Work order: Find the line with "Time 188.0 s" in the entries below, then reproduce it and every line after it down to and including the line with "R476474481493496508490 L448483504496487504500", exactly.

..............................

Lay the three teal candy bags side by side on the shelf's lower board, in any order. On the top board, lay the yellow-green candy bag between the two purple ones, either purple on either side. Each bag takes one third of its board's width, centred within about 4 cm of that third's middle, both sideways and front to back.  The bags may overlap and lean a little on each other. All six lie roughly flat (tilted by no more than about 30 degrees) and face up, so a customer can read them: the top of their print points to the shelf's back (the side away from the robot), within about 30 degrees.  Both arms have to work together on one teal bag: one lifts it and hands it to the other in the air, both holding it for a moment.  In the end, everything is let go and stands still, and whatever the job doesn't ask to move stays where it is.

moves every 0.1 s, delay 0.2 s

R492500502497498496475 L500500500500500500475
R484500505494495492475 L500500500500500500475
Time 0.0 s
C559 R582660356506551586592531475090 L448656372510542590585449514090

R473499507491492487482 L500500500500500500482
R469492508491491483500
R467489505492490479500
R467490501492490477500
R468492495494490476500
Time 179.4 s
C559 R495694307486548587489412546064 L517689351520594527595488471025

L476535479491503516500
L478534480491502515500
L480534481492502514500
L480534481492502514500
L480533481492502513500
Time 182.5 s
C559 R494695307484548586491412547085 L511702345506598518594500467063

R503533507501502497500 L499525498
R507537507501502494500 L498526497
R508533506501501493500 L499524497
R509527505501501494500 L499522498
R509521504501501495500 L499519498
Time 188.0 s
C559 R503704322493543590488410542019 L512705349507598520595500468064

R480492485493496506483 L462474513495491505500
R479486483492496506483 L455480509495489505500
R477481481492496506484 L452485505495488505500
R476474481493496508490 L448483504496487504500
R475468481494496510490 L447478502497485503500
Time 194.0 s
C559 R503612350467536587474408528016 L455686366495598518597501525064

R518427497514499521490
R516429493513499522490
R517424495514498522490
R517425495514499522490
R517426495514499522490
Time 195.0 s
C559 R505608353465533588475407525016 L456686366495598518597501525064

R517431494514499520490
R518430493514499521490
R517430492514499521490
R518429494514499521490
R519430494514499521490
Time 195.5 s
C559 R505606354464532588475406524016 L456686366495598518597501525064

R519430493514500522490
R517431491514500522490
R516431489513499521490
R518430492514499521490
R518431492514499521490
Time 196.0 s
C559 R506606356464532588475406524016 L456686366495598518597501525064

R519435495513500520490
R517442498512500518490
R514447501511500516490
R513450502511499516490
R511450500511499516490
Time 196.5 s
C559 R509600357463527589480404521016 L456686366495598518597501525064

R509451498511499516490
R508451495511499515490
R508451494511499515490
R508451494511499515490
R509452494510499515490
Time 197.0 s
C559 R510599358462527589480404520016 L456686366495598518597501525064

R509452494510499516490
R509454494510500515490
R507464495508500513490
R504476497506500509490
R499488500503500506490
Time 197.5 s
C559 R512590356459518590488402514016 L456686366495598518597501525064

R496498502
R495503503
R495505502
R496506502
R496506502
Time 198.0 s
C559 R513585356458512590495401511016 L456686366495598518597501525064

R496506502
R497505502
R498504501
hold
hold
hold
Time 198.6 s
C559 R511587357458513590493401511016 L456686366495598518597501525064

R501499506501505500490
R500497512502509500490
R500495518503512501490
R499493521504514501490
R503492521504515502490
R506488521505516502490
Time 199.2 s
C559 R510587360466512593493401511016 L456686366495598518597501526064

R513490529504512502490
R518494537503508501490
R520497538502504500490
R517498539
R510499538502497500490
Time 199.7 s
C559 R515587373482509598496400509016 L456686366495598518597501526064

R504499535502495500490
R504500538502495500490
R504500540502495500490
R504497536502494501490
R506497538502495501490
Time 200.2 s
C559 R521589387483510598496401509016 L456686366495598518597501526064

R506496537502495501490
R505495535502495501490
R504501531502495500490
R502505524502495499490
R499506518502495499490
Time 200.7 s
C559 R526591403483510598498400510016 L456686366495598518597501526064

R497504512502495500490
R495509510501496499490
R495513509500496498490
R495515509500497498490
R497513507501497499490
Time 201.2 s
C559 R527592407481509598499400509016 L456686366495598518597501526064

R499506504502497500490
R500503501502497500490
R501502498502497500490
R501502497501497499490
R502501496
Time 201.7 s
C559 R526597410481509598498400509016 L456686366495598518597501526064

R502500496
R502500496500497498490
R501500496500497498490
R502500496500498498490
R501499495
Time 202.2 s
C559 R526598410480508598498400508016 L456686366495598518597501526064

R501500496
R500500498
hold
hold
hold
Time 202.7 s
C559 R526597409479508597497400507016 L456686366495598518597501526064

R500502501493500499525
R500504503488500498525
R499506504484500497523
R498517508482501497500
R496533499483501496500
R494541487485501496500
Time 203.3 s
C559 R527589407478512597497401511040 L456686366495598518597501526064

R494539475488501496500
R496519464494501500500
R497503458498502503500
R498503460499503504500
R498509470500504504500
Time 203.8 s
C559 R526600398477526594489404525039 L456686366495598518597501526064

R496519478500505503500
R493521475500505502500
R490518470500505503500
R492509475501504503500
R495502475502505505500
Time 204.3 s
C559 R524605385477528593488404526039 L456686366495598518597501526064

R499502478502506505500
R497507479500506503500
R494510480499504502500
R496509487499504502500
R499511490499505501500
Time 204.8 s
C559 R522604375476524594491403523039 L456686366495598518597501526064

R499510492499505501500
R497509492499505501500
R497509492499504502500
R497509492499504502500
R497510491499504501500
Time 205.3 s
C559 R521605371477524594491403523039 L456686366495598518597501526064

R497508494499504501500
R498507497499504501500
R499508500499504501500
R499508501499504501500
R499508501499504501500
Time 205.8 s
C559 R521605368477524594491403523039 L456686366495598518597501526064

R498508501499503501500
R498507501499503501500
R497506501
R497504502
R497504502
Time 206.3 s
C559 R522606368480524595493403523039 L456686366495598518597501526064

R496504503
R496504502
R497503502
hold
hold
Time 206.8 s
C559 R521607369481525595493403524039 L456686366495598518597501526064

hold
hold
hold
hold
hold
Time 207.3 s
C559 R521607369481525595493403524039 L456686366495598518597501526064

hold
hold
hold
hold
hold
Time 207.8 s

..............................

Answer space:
Time 188.0 s
C559 R503704322493543590488410542019 L512705349507598520595500468064

R480492485493496506483 L462474513495491505500
R479486483492496506483 L455480509495489505500
R477481481492496506484 L452485505495488505500
R476474481493496508490 L448483504496487504500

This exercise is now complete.